The Schwartzentruber Amish in Cambria County, Pennsylvania, went back to court to seek relief from the harsh penalties imposed by county judge Norman Krumenacker earlier this year. On the judge’s orders, an Amish school was padlocked in March by county sheriffs because the outhouses near the school did not meet state and county specifications for proper construction. The judge sent the Amish man who owns the land to the county jail for 90 days for defying his orders. In May, the same judge ordered sheriffs to lock two Amish family homes for similar violations of sewage codes.
David Beyer, an attorney in Ebensburg, the county seat, appealed to the judge to allow the Amish children to attend school. According to news reports, school authorities believe the Amish parents are educating their children in their own homes, but the officials have not verified that. Beyer was certain they were not teaching in a schoolroom setting. Mr. Beyer also appealed the eviction order against the two Amish families who were locked out of their homes.
The attorney filed an emergency petition asking the judge to grant the Amish special relief. He said that installing the code-specified sewage facilities would violate their religious beliefs. He also argued that their present method of disposing their outhouse wastes poses no danger to anyone. He said that the Schwartzentrubers have been agonizing over their options since the judge expelled them from their homes and their school.
Beyer explained that the Amish will not resist governmental authority, and they practice Gelassenheit, which he defines as “submission to God’s will, self-surrender, yielding to others’ quiet spirit, lower voice, gentle strides.” He indicated that the children are being made to suffer because their school is padlocked, and one of the two homes may be suffering from mildew because it is closed up.

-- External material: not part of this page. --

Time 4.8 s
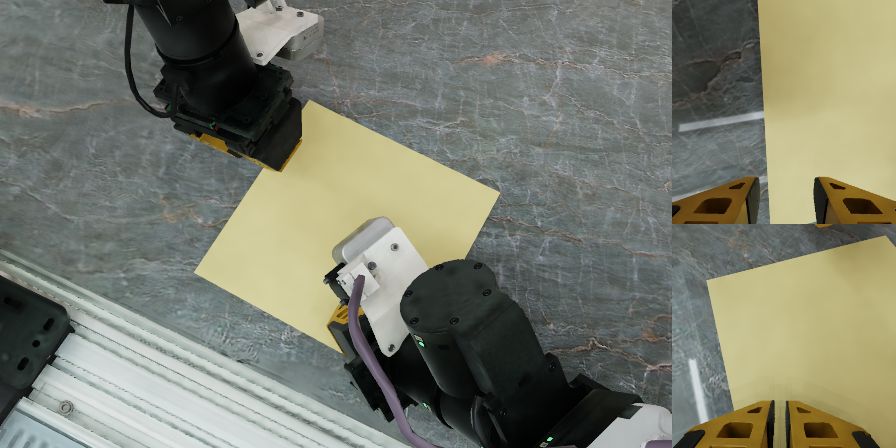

The county, predictably, is opposed to any relief for the Amish. William Barbin, attorney for the county sewage and building codes agencies, expressed the opposition of the government until the Amish make the changes that they require. “[The Amish] seem to be saying that because they are suffering, the order should be changed. That’s not what should be done.”
Last Tuesday, the attorney and 12 of the Schwartzentruber men met with the judge in a closed-door session, since the Amish indicated they did not want to confront Mr. Krumenacker again on the witness stand. Mary Schwartzentruber, one of the family members expelled from her home, left the courtroom weeping. “It’s so much against our religious beliefs. I just wish we could have worked something out,” she said.
The judge did not change any of his previous orders, except to allow the Amish to use portable toilets temporarily, so long as they accept the responsibility of erecting approved sewage facilities as a long-term solution. The Schwartzentruber Amish believe that all modern conveniences—including state-prescribed outhouses—violate their religious convictions.